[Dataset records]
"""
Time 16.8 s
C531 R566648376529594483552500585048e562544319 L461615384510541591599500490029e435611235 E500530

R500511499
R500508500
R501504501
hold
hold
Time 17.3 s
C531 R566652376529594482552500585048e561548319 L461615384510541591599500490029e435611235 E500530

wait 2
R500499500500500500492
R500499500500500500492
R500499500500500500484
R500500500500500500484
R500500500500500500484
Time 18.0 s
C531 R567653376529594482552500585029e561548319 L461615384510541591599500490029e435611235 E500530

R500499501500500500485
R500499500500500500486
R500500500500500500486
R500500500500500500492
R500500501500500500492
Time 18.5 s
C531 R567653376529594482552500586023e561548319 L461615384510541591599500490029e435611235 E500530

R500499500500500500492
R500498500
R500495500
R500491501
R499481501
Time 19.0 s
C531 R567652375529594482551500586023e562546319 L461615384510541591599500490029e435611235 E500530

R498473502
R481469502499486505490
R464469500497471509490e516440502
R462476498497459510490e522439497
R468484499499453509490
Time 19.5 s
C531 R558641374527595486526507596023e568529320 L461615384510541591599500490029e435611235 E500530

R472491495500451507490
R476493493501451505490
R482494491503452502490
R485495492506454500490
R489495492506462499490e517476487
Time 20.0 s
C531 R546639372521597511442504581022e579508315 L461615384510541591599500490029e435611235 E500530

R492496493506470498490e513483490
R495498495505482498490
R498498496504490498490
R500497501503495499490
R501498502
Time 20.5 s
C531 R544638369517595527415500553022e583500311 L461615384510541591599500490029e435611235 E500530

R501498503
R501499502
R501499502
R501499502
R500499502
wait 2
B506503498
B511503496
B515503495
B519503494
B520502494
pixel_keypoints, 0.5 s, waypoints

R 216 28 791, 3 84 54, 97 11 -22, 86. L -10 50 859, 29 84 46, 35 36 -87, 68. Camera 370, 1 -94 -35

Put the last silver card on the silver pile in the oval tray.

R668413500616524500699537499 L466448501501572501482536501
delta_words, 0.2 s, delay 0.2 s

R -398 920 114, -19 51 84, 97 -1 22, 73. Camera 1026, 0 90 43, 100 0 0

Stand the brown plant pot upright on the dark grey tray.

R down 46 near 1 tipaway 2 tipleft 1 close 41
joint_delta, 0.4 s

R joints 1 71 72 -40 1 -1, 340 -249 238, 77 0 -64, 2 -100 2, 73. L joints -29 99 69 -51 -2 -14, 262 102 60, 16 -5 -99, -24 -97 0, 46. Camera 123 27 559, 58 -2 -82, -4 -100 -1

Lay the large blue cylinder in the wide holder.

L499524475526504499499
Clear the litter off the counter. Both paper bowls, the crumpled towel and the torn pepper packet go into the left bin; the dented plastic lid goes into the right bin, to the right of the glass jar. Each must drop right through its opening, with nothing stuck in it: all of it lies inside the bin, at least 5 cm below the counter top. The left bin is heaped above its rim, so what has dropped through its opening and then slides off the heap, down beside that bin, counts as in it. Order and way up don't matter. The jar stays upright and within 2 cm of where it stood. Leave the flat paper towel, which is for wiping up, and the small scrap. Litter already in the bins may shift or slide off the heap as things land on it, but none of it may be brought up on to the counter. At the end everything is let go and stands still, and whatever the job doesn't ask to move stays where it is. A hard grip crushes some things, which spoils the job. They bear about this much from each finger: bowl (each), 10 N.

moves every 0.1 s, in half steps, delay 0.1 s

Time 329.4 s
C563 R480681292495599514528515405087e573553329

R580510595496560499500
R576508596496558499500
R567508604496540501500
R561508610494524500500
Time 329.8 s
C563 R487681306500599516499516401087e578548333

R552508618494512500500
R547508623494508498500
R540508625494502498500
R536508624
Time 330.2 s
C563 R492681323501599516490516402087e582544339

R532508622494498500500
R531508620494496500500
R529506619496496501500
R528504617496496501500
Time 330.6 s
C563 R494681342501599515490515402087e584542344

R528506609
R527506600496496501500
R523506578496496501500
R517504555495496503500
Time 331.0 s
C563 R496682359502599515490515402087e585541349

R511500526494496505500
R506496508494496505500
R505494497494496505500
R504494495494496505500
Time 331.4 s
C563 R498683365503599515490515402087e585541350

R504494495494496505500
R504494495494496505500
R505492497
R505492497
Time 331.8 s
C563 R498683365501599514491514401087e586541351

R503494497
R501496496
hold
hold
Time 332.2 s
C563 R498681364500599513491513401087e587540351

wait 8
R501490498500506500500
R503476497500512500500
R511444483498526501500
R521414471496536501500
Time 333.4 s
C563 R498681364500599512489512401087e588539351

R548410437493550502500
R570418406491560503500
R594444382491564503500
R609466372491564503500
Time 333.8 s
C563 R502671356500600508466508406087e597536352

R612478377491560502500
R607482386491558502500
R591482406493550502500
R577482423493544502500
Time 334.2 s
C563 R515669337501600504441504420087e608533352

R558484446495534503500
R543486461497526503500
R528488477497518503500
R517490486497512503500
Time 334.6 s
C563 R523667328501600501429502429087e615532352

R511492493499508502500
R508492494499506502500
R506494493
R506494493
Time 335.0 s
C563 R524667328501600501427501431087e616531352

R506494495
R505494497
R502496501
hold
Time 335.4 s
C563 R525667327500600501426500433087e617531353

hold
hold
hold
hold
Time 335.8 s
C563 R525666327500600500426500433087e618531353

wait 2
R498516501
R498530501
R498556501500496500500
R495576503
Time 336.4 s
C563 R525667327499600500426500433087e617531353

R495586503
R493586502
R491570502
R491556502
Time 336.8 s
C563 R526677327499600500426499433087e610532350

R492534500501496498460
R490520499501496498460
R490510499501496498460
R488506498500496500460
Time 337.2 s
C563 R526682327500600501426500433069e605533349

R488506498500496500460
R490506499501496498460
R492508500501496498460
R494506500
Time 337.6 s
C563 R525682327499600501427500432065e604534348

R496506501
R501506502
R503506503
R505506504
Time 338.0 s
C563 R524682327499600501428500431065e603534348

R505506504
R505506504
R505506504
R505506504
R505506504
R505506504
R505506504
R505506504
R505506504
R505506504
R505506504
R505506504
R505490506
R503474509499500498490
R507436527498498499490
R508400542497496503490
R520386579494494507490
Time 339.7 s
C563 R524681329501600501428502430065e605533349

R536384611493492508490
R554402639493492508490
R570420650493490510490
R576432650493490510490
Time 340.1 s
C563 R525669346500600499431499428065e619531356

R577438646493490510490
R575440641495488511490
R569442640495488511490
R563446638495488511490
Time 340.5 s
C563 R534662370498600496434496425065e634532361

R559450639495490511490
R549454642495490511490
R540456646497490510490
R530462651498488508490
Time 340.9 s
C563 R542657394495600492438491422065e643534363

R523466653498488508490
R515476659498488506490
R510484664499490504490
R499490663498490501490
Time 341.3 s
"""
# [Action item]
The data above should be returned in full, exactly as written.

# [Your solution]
Time 16.8 s
C531 R566648376529594483552500585048e562544319 L461615384510541591599500490029e435611235 E500530

R500511499
R500508500
R501504501
hold
hold
Time 17.3 s
C531 R566652376529594482552500585048e561548319 L461615384510541591599500490029e435611235 E500530

wait 2
R500499500500500500492
R500499500500500500492
R500499500500500500484
R500500500500500500484
R500500500500500500484
Time 18.0 s
C531 R567653376529594482552500585029e561548319 L461615384510541591599500490029e435611235 E500530

R500499501500500500485
R500499500500500500486
R500500500500500500486
R500500500500500500492
R500500501500500500492
Time 18.5 s
C531 R567653376529594482552500586023e561548319 L461615384510541591599500490029e435611235 E500530

R500499500500500500492
R500498500
R500495500
R500491501
R499481501
Time 19.0 s
C531 R567652375529594482551500586023e562546319 L461615384510541591599500490029e435611235 E500530

R498473502
R481469502499486505490
R464469500497471509490e516440502
R462476498497459510490e522439497
R468484499499453509490
Time 19.5 s
C531 R558641374527595486526507596023e568529320 L461615384510541591599500490029e435611235 E500530

R472491495500451507490
R476493493501451505490
R482494491503452502490
R485495492506454500490
R489495492506462499490e517476487
Time 20.0 s
C531 R546639372521597511442504581022e579508315 L461615384510541591599500490029e435611235 E500530

R492496493506470498490e513483490
R495498495505482498490
R498498496504490498490
R500497501503495499490
R501498502
Time 20.5 s
C531 R544638369517595527415500553022e583500311 L461615384510541591599500490029e435611235 E500530

R501498503
R501499502
R501499502
R501499502
R500499502
wait 2
B506503498
B511503496
B515503495
B519503494
B520502494
pixel_keypoints, 0.5 s, waypoints

R 216 28 791, 3 84 54, 97 11 -22, 86. L -10 50 859, 29 84 46, 35 36 -87, 68. Camera 370, 1 -94 -35

Put the last silver card on the silver pile in the oval tray.

R668413500616524500699537499 L466448501501572501482536501
delta_words, 0.2 s, delay 0.2 s

R -398 920 114, -19 51 84, 97 -1 22, 73. Camera 1026, 0 90 43, 100 0 0

Stand the brown plant pot upright on the dark grey tray.

R down 46 near 1 tipaway 2 tipleft 1 close 41
joint_delta, 0.4 s

R joints 1 71 72 -40 1 -1, 340 -249 238, 77 0 -64, 2 -100 2, 73. L joints -29 99 69 -51 -2 -14, 262 102 60, 16 -5 -99, -24 -97 0, 46. Camera 123 27 559, 58 -2 -82, -4 -100 -1

Lay the large blue cylinder in the wide holder.

L499524475526504499499
Clear the litter off the counter. Both paper bowls, the crumpled towel and the torn pepper packet go into the left bin; the dented plastic lid goes into the right bin, to the right of the glass jar. Each must drop right through its opening, with nothing stuck in it: all of it lies inside the bin, at least 5 cm below the counter top. The left bin is heaped above its rim, so what has dropped through its opening and then slides off the heap, down beside that bin, counts as in it. Order and way up don't matter. The jar stays upright and within 2 cm of where it stood. Leave the flat paper towel, which is for wiping up, and the small scrap. Litter already in the bins may shift or slide off the heap as things land on it, but none of it may be brought up on to the counter. At the end everything is let go and stands still, and whatever the job doesn't ask to move stays where it is. A hard grip crushes some things, which spoils the job. They bear about this much from each finger: bowl (each), 10 N.

moves every 0.1 s, in half steps, delay 0.1 s

Time 329.4 s
C563 R480681292495599514528515405087e573553329

R580510595496560499500
R576508596496558499500
R567508604496540501500
R561508610494524500500
Time 329.8 s
C563 R487681306500599516499516401087e578548333

R552508618494512500500
R547508623494508498500
R540508625494502498500
R536508624
Time 330.2 s
C563 R492681323501599516490516402087e582544339

R532508622494498500500
R531508620494496500500
R529506619496496501500
R528504617496496501500
Time 330.6 s
C563 R494681342501599515490515402087e584542344

R528506609
R527506600496496501500
R523506578496496501500
R517504555495496503500
Time 331.0 s
C563 R496682359502599515490515402087e585541349

R511500526494496505500
R506496508494496505500
R505494497494496505500
R504494495494496505500
Time 331.4 s
C563 R498683365503599515490515402087e585541350

R504494495494496505500
R504494495494496505500
R505492497
R505492497
Time 331.8 s
C563 R498683365501599514491514401087e586541351

R503494497
R501496496
hold
hold
Time 332.2 s
C563 R498681364500599513491513401087e587540351

wait 8
R501490498500506500500
R503476497500512500500
R511444483498526501500
R521414471496536501500
Time 333.4 s
C563 R498681364500599512489512401087e588539351

R548410437493550502500
R570418406491560503500
R594444382491564503500
R609466372491564503500
Time 333.8 s
C563 R502671356500600508466508406087e597536352

R612478377491560502500
R607482386491558502500
R591482406493550502500
R577482423493544502500
Time 334.2 s
C563 R515669337501600504441504420087e608533352

R558484446495534503500
R543486461497526503500
R528488477497518503500
R517490486497512503500
Time 334.6 s
C563 R523667328501600501429502429087e615532352

R511492493499508502500
R508492494499506502500
R506494493
R506494493
Time 335.0 s
C563 R524667328501600501427501431087e616531352

R506494495
R505494497
R502496501
hold
Time 335.4 s
C563 R525667327500600501426500433087e617531353

hold
hold
hold
hold
Time 335.8 s
C563 R525666327500600500426500433087e618531353

wait 2
R498516501
R498530501
R498556501500496500500
R495576503
Time 336.4 s
C563 R525667327499600500426500433087e617531353

R495586503
R493586502
R491570502
R491556502
Time 336.8 s
C563 R526677327499600500426499433087e610532350

R492534500501496498460
R490520499501496498460
R490510499501496498460
R488506498500496500460
Time 337.2 s
C563 R526682327500600501426500433069e605533349

R488506498500496500460
R490506499501496498460
R492508500501496498460
R494506500
Time 337.6 s
C563 R525682327499600501427500432065e604534348

R496506501
R501506502
R503506503
R505506504
Time 338.0 s
C563 R524682327499600501428500431065e603534348

R505506504
R505506504
R505506504
R505506504
R505506504
R505506504
R505506504
R505506504
R505506504
R505506504
R505506504
R505506504
R505490506
R503474509499500498490
R507436527498498499490
R508400542497496503490
R520386579494494507490
Time 339.7 s
C563 R524681329501600501428502430065e605533349

R536384611493492508490
R554402639493492508490
R570420650493490510490
R576432650493490510490
Time 340.1 s
C563 R525669346500600499431499428065e619531356

R577438646493490510490
R575440641495488511490
R569442640495488511490
R563446638495488511490
Time 340.5 s
C563 R534662370498600496434496425065e634532361

R559450639495490511490
R549454642495490511490
R540456646497490510490
R530462651498488508490
Time 340.9 s
C563 R542657394495600492438491422065e643534363

R523466653498488508490
R515476659498488506490
R510484664499490504490
R499490663498490501490
Time 341.3 s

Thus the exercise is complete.